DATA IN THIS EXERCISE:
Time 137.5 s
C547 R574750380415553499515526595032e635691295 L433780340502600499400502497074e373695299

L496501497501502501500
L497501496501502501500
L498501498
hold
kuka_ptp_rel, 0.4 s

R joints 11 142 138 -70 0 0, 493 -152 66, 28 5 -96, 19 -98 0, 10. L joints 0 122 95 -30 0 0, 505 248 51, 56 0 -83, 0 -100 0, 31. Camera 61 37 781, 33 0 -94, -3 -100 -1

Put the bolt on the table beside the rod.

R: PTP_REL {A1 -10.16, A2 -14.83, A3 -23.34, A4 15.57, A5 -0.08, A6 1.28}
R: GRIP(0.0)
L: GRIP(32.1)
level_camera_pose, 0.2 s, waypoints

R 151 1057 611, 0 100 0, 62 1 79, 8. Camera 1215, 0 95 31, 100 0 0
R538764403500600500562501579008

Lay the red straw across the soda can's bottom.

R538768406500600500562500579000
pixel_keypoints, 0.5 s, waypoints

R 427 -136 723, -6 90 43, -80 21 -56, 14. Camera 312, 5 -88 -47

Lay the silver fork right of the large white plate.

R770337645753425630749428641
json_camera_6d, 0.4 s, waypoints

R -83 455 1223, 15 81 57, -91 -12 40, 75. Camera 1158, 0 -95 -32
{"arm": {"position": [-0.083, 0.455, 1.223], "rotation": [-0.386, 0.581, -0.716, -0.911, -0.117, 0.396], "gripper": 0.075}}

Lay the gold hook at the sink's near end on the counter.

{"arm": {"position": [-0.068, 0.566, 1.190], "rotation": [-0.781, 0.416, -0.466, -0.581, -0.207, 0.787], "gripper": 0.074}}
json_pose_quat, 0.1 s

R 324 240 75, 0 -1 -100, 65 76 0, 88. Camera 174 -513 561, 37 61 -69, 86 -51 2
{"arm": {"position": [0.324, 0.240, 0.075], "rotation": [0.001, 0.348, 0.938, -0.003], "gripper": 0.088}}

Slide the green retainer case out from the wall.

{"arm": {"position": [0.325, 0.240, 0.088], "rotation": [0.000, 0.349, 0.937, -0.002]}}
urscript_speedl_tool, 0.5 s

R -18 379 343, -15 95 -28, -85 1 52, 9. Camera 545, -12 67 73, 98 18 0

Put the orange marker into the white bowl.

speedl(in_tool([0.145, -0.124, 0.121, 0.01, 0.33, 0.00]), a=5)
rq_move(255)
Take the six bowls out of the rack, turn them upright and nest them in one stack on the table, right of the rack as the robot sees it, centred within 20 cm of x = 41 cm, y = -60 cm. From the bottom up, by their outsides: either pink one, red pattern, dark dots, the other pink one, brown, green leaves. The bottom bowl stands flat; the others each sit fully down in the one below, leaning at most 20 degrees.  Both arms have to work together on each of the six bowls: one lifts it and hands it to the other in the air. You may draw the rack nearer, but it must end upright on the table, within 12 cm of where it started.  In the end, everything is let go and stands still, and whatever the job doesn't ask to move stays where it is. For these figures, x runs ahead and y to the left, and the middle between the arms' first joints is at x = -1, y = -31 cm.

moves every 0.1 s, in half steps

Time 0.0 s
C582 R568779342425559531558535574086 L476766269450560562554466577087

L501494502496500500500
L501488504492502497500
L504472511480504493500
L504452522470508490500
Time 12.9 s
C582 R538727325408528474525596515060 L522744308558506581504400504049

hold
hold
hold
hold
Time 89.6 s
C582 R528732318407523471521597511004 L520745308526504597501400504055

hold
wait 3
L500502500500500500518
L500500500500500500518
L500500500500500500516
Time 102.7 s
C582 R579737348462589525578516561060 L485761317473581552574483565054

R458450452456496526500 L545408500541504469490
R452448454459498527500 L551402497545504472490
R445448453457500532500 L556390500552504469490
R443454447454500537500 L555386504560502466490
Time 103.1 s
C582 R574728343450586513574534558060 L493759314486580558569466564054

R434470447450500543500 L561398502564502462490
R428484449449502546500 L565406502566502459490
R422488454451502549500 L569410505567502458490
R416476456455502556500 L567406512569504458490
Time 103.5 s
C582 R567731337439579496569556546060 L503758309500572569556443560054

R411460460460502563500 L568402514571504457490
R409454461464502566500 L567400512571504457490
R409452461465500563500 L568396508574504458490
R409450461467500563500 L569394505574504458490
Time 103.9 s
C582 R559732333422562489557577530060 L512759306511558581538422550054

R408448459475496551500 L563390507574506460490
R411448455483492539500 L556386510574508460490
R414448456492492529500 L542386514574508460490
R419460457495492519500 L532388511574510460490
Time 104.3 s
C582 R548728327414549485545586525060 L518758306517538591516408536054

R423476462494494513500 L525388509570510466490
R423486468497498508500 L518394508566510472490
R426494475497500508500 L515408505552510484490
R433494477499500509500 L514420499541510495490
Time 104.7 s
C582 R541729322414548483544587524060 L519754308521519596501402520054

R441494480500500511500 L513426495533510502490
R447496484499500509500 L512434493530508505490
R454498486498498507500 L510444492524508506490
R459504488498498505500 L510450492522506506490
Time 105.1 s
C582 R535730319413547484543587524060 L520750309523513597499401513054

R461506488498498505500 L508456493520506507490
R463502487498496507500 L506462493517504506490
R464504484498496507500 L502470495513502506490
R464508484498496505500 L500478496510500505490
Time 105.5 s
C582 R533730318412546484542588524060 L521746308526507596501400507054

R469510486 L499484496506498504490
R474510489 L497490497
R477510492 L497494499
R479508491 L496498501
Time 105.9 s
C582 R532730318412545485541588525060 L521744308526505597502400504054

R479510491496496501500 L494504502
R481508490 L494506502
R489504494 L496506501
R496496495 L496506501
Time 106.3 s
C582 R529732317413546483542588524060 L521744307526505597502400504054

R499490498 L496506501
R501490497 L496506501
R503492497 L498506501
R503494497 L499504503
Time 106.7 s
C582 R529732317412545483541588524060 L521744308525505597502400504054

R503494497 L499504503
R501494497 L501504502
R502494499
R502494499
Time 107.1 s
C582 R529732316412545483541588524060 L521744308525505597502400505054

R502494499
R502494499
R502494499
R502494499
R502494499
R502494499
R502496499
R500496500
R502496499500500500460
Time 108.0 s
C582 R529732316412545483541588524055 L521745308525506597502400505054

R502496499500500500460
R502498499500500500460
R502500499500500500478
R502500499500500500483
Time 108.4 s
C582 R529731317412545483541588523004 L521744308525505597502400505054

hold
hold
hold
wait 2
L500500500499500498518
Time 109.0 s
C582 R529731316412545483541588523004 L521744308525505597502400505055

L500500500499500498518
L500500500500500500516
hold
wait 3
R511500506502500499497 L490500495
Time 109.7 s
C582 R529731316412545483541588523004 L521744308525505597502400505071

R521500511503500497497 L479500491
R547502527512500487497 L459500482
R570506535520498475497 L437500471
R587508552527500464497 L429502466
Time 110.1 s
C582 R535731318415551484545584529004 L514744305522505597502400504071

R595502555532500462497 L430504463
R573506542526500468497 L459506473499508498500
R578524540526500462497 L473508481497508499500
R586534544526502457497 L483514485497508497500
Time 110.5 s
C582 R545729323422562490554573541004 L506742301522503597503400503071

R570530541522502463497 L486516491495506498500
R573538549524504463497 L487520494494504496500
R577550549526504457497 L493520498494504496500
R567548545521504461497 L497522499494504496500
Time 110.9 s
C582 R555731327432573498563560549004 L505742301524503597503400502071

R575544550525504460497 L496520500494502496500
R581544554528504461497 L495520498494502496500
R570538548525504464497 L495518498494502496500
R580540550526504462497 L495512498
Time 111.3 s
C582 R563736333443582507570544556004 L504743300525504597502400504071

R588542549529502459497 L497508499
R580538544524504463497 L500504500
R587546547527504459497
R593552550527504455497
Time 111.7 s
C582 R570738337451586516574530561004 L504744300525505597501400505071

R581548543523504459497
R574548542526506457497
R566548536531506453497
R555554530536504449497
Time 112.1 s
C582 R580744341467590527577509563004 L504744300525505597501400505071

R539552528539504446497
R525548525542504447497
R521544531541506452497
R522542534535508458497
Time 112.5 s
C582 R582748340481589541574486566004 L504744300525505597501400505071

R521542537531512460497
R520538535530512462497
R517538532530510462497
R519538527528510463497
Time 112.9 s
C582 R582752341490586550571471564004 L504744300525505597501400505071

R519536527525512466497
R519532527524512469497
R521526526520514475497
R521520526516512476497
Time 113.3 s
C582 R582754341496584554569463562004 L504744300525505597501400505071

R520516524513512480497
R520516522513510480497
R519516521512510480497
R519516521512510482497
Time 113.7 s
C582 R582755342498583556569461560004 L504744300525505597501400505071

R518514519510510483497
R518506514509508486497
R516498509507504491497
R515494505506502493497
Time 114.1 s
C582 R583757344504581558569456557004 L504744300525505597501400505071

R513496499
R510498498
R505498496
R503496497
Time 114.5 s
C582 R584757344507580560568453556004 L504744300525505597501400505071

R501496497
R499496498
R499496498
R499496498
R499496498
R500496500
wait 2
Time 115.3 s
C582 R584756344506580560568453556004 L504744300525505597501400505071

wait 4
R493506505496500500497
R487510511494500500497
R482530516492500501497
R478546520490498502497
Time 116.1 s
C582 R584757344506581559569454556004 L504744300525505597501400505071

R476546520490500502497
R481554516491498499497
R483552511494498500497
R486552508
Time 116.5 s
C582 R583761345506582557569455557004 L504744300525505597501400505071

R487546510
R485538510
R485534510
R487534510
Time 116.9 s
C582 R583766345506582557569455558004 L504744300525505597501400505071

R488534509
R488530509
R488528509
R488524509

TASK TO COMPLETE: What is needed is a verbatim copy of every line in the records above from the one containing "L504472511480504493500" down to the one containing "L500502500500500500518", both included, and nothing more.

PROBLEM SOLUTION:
L504472511480504493500
L504452522470508490500
Time 12.9 s
C582 R538727325408528474525596515060 L522744308558506581504400504049

hold
hold
hold
hold
Time 89.6 s
C582 R528732318407523471521597511004 L520745308526504597501400504055

hold
wait 3
L500502500500500500518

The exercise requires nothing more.